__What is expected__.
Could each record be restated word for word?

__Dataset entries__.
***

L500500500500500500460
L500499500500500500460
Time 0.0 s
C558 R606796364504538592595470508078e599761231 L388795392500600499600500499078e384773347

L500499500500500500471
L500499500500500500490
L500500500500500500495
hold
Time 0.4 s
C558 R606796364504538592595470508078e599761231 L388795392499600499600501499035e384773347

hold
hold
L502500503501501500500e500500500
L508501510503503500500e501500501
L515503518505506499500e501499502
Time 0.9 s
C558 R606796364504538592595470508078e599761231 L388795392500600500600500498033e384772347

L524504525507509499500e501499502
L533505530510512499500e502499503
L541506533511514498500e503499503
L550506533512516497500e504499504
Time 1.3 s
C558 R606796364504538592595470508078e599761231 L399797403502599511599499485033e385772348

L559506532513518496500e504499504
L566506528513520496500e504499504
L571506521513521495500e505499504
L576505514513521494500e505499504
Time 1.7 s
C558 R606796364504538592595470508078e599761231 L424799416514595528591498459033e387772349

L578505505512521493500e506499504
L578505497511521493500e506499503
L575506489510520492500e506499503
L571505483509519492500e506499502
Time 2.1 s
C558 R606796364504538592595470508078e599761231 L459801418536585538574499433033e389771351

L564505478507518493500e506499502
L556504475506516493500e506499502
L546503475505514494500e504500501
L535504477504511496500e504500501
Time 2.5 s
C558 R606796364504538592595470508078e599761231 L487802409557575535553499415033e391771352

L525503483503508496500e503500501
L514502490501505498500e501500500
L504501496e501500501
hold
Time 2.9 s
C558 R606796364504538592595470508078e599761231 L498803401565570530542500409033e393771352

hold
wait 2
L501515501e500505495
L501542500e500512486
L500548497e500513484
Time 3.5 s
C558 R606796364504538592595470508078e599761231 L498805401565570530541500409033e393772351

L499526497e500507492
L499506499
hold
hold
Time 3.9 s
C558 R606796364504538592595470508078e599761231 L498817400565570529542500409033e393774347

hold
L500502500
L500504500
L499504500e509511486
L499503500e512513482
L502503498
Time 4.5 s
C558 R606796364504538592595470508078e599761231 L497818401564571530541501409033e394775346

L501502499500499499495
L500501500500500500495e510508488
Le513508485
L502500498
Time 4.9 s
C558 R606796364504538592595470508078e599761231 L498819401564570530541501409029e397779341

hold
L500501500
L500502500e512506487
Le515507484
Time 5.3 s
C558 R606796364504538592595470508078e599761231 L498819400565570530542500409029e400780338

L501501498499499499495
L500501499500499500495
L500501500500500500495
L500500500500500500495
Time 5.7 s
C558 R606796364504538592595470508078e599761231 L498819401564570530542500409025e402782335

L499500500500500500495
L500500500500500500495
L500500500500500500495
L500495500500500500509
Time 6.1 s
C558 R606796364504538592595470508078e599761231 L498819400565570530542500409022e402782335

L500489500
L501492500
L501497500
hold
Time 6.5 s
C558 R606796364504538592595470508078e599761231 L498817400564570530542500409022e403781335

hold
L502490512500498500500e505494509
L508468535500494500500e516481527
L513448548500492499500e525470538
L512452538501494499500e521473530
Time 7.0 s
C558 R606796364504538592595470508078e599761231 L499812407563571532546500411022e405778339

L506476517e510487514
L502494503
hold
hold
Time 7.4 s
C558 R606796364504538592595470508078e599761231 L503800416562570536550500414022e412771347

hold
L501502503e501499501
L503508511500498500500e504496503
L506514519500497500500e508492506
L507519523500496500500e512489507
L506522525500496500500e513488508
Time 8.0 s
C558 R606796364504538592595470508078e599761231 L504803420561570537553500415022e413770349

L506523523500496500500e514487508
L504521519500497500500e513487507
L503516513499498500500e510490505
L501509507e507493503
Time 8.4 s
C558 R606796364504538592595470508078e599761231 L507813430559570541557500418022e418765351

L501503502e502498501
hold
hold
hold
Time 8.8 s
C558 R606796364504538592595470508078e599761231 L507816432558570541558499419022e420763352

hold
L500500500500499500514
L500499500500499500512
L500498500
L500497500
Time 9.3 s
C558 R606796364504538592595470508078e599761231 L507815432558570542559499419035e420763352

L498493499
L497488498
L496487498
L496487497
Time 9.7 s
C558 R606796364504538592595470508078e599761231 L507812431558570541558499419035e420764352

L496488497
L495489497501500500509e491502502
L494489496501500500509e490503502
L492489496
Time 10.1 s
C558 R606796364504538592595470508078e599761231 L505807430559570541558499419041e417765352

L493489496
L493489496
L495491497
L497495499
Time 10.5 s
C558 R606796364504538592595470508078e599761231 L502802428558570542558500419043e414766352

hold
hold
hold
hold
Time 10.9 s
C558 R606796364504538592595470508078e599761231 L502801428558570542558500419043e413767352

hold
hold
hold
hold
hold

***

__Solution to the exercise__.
L500500500500500500460
L500499500500500500460
Time 0.0 s
C558 R606796364504538592595470508078e599761231 L388795392500600499600500499078e384773347

L500499500500500500471
L500499500500500500490
L500500500500500500495
hold
Time 0.4 s
C558 R606796364504538592595470508078e599761231 L388795392499600499600501499035e384773347

hold
hold
L502500503501501500500e500500500
L508501510503503500500e501500501
L515503518505506499500e501499502
Time 0.9 s
C558 R606796364504538592595470508078e599761231 L388795392500600500600500498033e384772347

L524504525507509499500e501499502
L533505530510512499500e502499503
L541506533511514498500e503499503
L550506533512516497500e504499504
Time 1.3 s
C558 R606796364504538592595470508078e599761231 L399797403502599511599499485033e385772348

L559506532513518496500e504499504
L566506528513520496500e504499504
L571506521513521495500e505499504
L576505514513521494500e505499504
Time 1.7 s
C558 R606796364504538592595470508078e599761231 L424799416514595528591498459033e387772349

L578505505512521493500e506499504
L578505497511521493500e506499503
L575506489510520492500e506499503
L571505483509519492500e506499502
Time 2.1 s
C558 R606796364504538592595470508078e599761231 L459801418536585538574499433033e389771351

L564505478507518493500e506499502
L556504475506516493500e506499502
L546503475505514494500e504500501
L535504477504511496500e504500501
Time 2.5 s
C558 R606796364504538592595470508078e599761231 L487802409557575535553499415033e391771352

L525503483503508496500e503500501
L514502490501505498500e501500500
L504501496e501500501
hold
Time 2.9 s
C558 R606796364504538592595470508078e599761231 L498803401565570530542500409033e393771352

hold
wait 2
L501515501e500505495
L501542500e500512486
L500548497e500513484
Time 3.5 s
C558 R606796364504538592595470508078e599761231 L498805401565570530541500409033e393772351

L499526497e500507492
L499506499
hold
hold
Time 3.9 s
C558 R606796364504538592595470508078e599761231 L498817400565570529542500409033e393774347

hold
L500502500
L500504500
L499504500e509511486
L499503500e512513482
L502503498
Time 4.5 s
C558 R606796364504538592595470508078e599761231 L497818401564571530541501409033e394775346

L501502499500499499495
L500501500500500500495e510508488
Le513508485
L502500498
Time 4.9 s
C558 R606796364504538592595470508078e599761231 L498819401564570530541501409029e397779341

hold
L500501500
L500502500e512506487
Le515507484
Time 5.3 s
C558 R606796364504538592595470508078e599761231 L498819400565570530542500409029e400780338

L501501498499499499495
L500501499500499500495
L500501500500500500495
L500500500500500500495
Time 5.7 s
C558 R606796364504538592595470508078e599761231 L498819401564570530542500409025e402782335

L499500500500500500495
L500500500500500500495
L500500500500500500495
L500495500500500500509
Time 6.1 s
C558 R606796364504538592595470508078e599761231 L498819400565570530542500409022e402782335

L500489500
L501492500
L501497500
hold
Time 6.5 s
C558 R606796364504538592595470508078e599761231 L498817400564570530542500409022e403781335

hold
L502490512500498500500e505494509
L508468535500494500500e516481527
L513448548500492499500e525470538
L512452538501494499500e521473530
Time 7.0 s
C558 R606796364504538592595470508078e599761231 L499812407563571532546500411022e405778339

L506476517e510487514
L502494503
hold
hold
Time 7.4 s
C558 R606796364504538592595470508078e599761231 L503800416562570536550500414022e412771347

hold
L501502503e501499501
L503508511500498500500e504496503
L506514519500497500500e508492506
L507519523500496500500e512489507
L506522525500496500500e513488508
Time 8.0 s
C558 R606796364504538592595470508078e599761231 L504803420561570537553500415022e413770349

L506523523500496500500e514487508
L504521519500497500500e513487507
L503516513499498500500e510490505
L501509507e507493503
Time 8.4 s
C558 R606796364504538592595470508078e599761231 L507813430559570541557500418022e418765351

L501503502e502498501
hold
hold
hold
Time 8.8 s
C558 R606796364504538592595470508078e599761231 L507816432558570541558499419022e420763352

hold
L500500500500499500514
L500499500500499500512
L500498500
L500497500
Time 9.3 s
C558 R606796364504538592595470508078e599761231 L507815432558570542559499419035e420763352

L498493499
L497488498
L496487498
L496487497
Time 9.7 s
C558 R606796364504538592595470508078e599761231 L507812431558570541558499419035e420764352

L496488497
L495489497501500500509e491502502
L494489496501500500509e490503502
L492489496
Time 10.1 s
C558 R606796364504538592595470508078e599761231 L505807430559570541558499419041e417765352

L493489496
L493489496
L495491497
L497495499
Time 10.5 s
C558 R606796364504538592595470508078e599761231 L502802428558570542558500419043e414766352

hold
hold
hold
hold
Time 10.9 s
C558 R606796364504538592595470508078e599761231 L502801428558570542558500419043e413767352

hold
hold
hold
hold
hold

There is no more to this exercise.